I have been trying this, but I cant seem to get the proof?

Any Ideas? Thanks
Forget the limit part. If $\alpha>1\implies \alpha-1>0$ and by the Archimedean principle there exist some $n\in\mathbb{N}$ such that $\frac{1}{n}<\alpha-1\implies \alpha>1+\frac{1}{n}$

3. So how does this link back to the lim(an+1/an)>1.....? I can see what you are using.

4. Originally Posted by hebby
So how does this link back to the lim(an+1/an)>1.....? I can see what you are using.
I'm not sure what you mean here? Let $\alpha=\lim\text{ }\frac{a_{n+1}}{a_n}$ assuming it exists.

5. lim(an+1/an)>1 there exists a natural number such that lim (an+1/an)=>1+1/n..........the () are absolute values.....link in the ratio test...i dont know how to write it....sorry...would this change anything

6. Originally Posted by hebby
lim(an+1/an)>1 there exists a natural number such that lim (an+1/an)=>1+1/n..........the () are absolute values.....link in the ratio test...i dont know how to write it....sorry...would this change anything
In our example $\alpha$ is any number. You tell me, does it make a difference?

7. no I dont think so...its just the proof for lim (an+1/an)<1 looked a bit different in my notes, which yields <= 1-a/n for all n >= N....this is for the Raabe test

8. Originally Posted by hebby
no I dont think so...its just the proof for lim (an+1/an)<1 looked a bit different in my notes, which yields <= 1-a/n for all n >= N....this is for the Raabe test
Raabe test for series convergence?

9. yes...the one you use once ur ratio test yields 1...so we try the raabe test for series

10. Originally Posted by hebby
yes...the one you use once ur ratio test yields 1...so we try the raabe test for series
Ok. I understand what Raabe's test is. I am just wondering if your problem is not what it seems. I literally interpreted your question as if $\lim\text{ }\left|\frac{a_{n+1}}{a_n}\right|>1$ then there exists some $n'\in\mathbb{N}$ such that $\lim\text{ }\left|\frac{a_{n+1}}{a_n}\right|\geqslant 1+\frac{1}{n'}$

11. yes this is what I am having a little trouble with...proving this...can u help?

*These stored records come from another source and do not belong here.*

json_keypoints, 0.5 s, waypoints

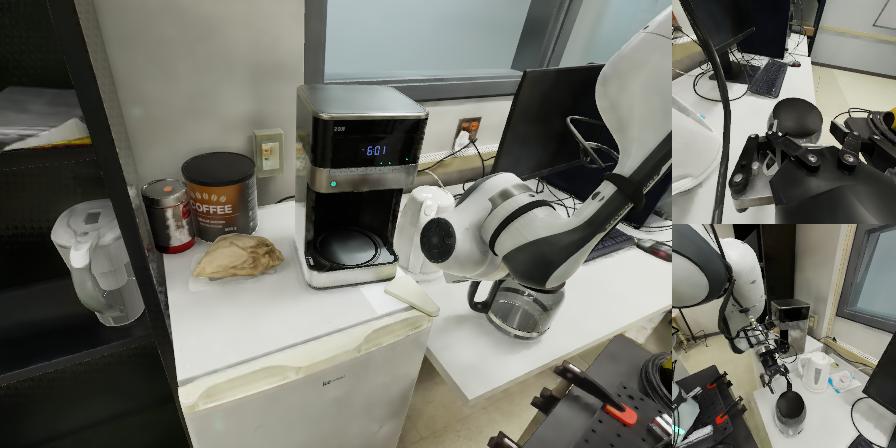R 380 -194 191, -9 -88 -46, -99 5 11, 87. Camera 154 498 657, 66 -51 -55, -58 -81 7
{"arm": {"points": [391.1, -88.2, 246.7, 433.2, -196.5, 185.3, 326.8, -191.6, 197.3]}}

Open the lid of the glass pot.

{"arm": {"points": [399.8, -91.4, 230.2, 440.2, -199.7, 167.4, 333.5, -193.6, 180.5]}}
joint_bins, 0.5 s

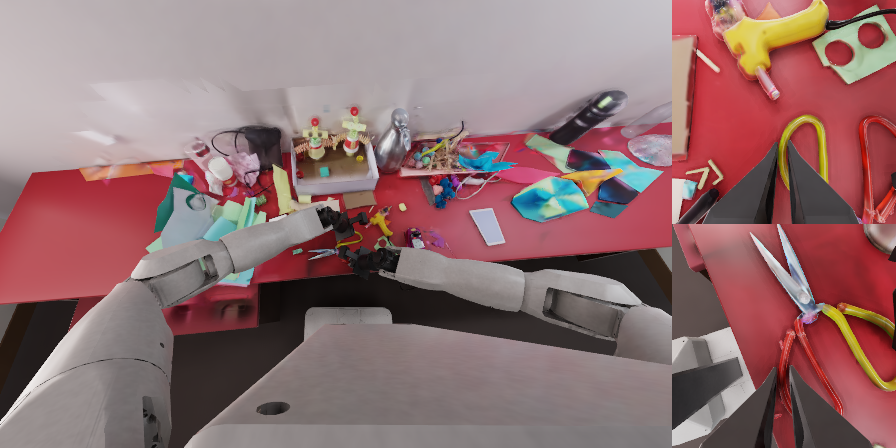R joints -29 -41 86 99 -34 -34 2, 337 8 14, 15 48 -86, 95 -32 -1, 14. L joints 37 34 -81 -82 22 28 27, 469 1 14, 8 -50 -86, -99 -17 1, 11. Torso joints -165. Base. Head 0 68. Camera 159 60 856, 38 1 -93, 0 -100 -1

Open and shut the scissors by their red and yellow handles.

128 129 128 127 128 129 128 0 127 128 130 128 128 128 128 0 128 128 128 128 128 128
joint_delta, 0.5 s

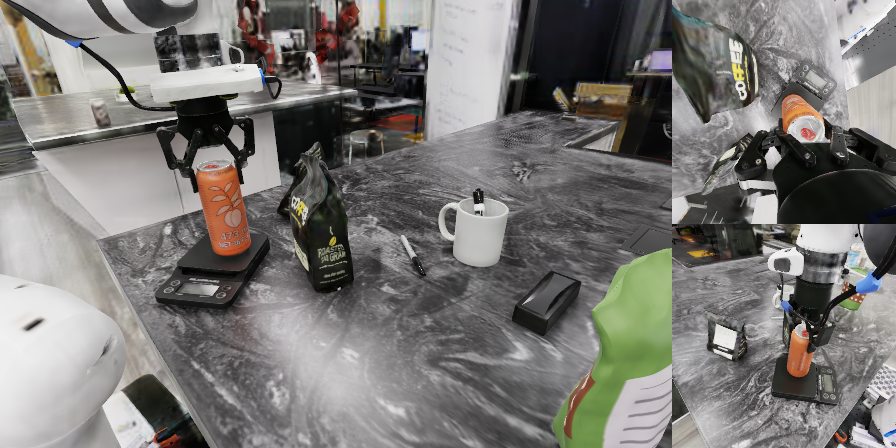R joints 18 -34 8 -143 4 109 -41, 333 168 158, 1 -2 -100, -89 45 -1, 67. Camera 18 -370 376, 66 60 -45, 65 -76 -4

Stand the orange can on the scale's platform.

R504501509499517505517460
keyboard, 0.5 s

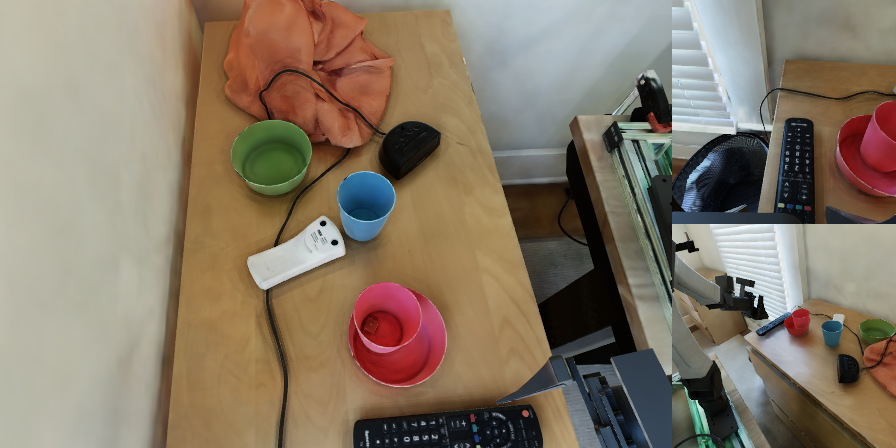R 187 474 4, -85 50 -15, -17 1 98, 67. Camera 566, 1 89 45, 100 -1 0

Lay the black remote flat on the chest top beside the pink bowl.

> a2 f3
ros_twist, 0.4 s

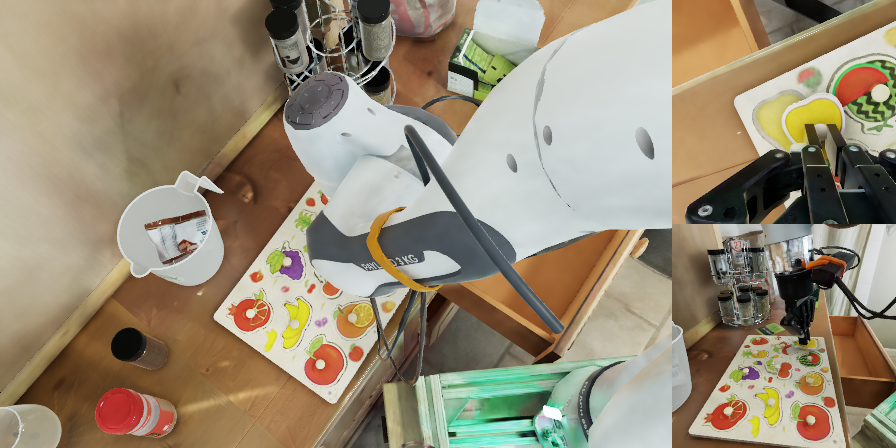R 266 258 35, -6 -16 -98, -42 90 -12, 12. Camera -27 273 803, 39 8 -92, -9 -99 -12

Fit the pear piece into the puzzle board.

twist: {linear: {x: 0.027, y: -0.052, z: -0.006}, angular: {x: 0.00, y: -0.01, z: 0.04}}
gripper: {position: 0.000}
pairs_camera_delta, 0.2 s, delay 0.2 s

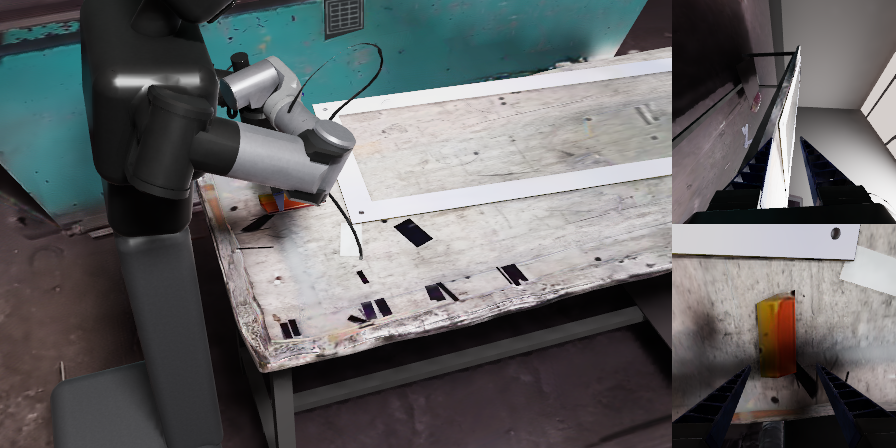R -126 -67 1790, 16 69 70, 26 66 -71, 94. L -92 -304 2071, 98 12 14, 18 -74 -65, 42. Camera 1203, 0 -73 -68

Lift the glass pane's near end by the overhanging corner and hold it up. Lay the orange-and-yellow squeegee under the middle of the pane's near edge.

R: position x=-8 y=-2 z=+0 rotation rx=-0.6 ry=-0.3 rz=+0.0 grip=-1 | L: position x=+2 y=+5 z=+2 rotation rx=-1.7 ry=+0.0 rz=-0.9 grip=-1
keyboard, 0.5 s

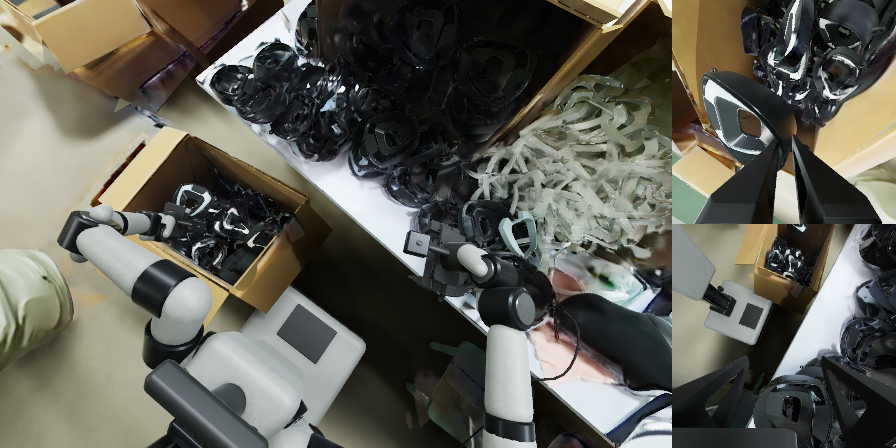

12. Originally Posted by hebby
yes this is what I am having a little trouble with...proving this...can u help?
That is exactly what I just proved.

13. SO we let L=lim (an+1/an)>1

then L>1.....L-1>0...the via the Archimedean principle there exist a natural number N such that L-1>1/n........L=1+1/n......done?

14. Originally Posted by hebby
SO we let L=lim (an+1/an)>1

then L>1.....L-1>0...the via the Archimedean principle there exist a natural number N such that L-1>1/n........L=1+1/n......done?
Change that last equals sign to a > and yes.